Opinion article by Burcin Atakan, Partner, and Ioana Ungureanu, Manager, Financial Advisory, Deloitte Romania
As the new coronavirus continues to spread across the globe, top-down measures are imposed to slow down its effects and minimize potential damages. Countries across the globe are taking diversified approaches to fight against the virus spread. When these measures are combined with the long awaited recession, being hit by a financial crisis in the virus era is inevitable.

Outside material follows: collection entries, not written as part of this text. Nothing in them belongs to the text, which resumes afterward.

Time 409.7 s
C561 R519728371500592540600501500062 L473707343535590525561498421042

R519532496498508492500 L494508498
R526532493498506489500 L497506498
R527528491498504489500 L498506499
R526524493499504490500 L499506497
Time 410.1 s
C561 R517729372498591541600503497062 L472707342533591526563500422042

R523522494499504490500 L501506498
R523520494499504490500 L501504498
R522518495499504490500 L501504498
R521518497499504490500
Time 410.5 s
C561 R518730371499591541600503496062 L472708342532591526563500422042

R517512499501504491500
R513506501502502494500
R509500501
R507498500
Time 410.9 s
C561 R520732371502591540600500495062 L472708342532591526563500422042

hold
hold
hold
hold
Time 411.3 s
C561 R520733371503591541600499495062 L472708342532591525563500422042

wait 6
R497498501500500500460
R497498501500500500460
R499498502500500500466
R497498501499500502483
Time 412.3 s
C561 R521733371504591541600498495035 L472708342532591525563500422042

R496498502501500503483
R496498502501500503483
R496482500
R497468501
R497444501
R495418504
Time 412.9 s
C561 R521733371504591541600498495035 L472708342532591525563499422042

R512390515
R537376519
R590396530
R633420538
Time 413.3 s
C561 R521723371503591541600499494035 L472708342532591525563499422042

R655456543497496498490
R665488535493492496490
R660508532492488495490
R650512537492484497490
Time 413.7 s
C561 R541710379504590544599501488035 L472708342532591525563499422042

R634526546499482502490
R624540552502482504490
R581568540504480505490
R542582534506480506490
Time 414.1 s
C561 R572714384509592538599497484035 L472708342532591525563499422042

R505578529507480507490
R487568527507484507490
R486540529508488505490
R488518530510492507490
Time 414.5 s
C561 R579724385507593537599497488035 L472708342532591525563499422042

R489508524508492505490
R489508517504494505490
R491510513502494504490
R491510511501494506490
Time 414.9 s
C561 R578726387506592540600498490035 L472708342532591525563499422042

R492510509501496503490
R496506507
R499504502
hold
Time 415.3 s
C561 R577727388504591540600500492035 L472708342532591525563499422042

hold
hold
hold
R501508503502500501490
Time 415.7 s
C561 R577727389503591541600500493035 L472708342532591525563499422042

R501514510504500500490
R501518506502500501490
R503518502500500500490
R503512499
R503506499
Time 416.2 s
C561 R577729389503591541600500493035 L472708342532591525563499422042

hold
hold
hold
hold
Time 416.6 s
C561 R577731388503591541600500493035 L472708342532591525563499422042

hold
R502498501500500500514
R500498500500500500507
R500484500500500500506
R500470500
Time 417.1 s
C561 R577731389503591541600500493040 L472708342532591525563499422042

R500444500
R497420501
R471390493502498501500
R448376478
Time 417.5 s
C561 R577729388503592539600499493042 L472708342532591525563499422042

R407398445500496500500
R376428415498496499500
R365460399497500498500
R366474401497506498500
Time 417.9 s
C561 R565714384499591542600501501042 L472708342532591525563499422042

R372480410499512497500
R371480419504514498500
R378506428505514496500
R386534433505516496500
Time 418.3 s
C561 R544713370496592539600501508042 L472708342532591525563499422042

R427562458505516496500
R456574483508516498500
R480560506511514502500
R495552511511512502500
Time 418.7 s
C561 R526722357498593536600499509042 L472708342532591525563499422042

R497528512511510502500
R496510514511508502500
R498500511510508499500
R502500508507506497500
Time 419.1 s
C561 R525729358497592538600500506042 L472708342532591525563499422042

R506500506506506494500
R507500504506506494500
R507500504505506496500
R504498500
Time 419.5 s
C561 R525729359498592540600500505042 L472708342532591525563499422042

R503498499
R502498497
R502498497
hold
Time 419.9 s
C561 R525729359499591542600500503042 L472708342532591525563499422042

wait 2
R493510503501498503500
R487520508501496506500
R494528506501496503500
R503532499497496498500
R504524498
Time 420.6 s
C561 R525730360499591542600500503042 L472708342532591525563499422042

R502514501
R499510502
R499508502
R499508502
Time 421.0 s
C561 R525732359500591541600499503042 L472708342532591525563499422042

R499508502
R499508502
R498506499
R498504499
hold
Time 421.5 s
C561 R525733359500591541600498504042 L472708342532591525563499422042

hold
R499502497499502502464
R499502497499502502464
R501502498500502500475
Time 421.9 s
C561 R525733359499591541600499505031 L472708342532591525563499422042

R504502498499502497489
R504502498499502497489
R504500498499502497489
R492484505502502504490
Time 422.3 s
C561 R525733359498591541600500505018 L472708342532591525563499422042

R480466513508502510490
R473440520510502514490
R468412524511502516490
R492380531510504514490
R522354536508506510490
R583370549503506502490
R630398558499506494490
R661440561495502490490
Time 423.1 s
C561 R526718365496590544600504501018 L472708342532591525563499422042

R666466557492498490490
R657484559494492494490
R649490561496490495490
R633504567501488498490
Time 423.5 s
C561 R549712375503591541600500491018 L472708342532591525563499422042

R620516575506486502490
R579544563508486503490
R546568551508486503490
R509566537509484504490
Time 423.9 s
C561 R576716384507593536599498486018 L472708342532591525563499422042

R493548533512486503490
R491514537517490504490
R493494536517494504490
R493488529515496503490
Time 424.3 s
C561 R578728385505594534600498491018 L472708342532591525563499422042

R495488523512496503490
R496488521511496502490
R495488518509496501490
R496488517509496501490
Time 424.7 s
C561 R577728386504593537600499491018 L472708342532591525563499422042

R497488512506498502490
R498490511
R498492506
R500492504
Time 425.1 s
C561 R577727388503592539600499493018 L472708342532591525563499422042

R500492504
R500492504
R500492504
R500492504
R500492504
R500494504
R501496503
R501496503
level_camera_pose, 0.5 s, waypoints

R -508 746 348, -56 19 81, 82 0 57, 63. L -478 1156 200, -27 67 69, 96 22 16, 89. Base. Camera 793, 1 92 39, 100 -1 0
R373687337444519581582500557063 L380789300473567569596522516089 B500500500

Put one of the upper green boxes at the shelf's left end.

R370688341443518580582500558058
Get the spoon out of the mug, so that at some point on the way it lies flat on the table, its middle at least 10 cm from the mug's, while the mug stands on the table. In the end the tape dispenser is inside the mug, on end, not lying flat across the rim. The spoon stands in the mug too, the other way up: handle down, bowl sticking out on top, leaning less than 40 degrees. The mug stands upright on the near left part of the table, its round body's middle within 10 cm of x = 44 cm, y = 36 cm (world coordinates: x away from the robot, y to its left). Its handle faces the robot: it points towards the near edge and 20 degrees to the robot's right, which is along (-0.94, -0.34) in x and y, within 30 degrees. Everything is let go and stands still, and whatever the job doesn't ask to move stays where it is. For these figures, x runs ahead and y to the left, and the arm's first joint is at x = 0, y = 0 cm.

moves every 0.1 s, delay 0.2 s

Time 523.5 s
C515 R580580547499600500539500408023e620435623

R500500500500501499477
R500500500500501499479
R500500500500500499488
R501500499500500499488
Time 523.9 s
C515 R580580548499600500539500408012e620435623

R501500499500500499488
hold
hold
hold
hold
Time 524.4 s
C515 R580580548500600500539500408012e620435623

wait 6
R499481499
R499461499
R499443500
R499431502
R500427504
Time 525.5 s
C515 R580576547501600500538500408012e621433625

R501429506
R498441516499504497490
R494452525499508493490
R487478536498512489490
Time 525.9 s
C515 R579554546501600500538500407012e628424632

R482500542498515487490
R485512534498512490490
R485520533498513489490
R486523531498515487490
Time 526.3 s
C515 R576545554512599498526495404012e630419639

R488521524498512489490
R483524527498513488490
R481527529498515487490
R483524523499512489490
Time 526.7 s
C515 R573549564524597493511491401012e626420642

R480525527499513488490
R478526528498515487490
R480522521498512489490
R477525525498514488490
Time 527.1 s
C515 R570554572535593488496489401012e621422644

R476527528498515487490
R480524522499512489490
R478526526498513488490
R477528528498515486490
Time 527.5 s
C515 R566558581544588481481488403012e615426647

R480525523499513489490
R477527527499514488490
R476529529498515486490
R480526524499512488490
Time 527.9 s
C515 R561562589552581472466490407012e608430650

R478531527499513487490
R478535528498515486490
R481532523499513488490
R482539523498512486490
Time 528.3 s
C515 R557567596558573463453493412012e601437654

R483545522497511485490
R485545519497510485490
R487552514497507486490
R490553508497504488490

While economies decline and employment rates drop drastically, cases of fraud are known to rise during recessions. Serving in the domain of forensic and compliance for more than two decades, we have witnessed four major crisis. After each one, we observed the increasing fraud phenomena and were able to see the damages suffered by companies, institutions and states. For this particular economic turmoil, expectations are not so different. A survey conducted byDeloitte showed that over 60% of companies expected an increase in fraud related to the global financial crisis experienced in 2008.
Even though during the last decade we have intensively discussed about AML (Anti-Money Laundering) and KYC (Know Your Customer) compliance, the profession itself is still relatively new. Probably most of the professionals working in this field today do not have any real recession or economical slow down experience while working in compliance departments. The experience and the internal literatures of the organizations concerning money laundering are generally limited to covering the periods of economic boom.
The latest case of fraud, marked by a criminal action opened by the NBR at DIICOT in February 2020, is a product of social engineering and data theft. If 3-4 years ago this type of fraud was the responsibility of the prosecutors of the Romanian state, who tried to identify only the persons involved in the fraud, now, banks are also being held accountable. This is why, currently, the NBR is putting pressure on the financial institutions in the country and rightfully asking Romanian banks to carefully and thoroughly apply KYC measures. This is a milestone in AML and KYC compliance for the banking sector.
How does fraud usually happen? By means of social media, hackers or information manipulators obtain critical information about the companies. They simply learn the name and the email address of the local staff working in the finance department. Using the conclusions of the obedience test conducted in the 1960s by Milgram, perpetrators reach out to these people and firmly instruct them to transfer a sizeable amount of money to a third party. The instruction also imposes a threat to the employee as well. The employee urgently makes the payment. Only hours or days (and in some cases, even weeks) later, s/he notices that it was an illegitimate order and the amount of money was defrauded by a con artist.
In the meantime, at the bank’s end, a person or a company opens an account. To keep the account under the radar, some transactions are performed for some time and the account’s activity seems to be normal but, in fact, it is waiting for the sizeable amount to reach it. When this happens, with the means of the above defraud, the money is directly transferred to another account in a third bank outside of the EU. Due to well known reasons (lack of international agreements on financial crime, data privacy, banking secrecy and a lack of cooperation between banks) unfortunately, this last transfer is generally enough to lose track of the funds transferred. Essentially, the money perishes in the dark alleys of the crime. This is a typical monetary fraud.
What is the connection with compliance? Why did the NBR consider to show its index fingers to the banks? The answer is hidden in the AML legislation, namely Law 129/2019. KYC is no longer a tacit reporting area for the banks, but a key responsibility that can safeguard financial institutions from fraudulent activities. Therefore, the blame is no longer only with the fraudsters, the crime networks or international organized crime groups, but also with the banks.
We know that even the midsize banks have hundreds of thousands of clients in Romania. Everyday, thousands of accounts are opened and millions of transactions are performed mostly online or via ATMs. It is therefore a great challenge for the banks to identify the suspicious transactions performed through the accounts used by the criminal groups.
During the COVID-19 days and afterwards, increasing fraud cases are likely to occur. Are Romanian banks ready to handle massive fraud attempts and stay compliant with the new AML and counterterrorism laws?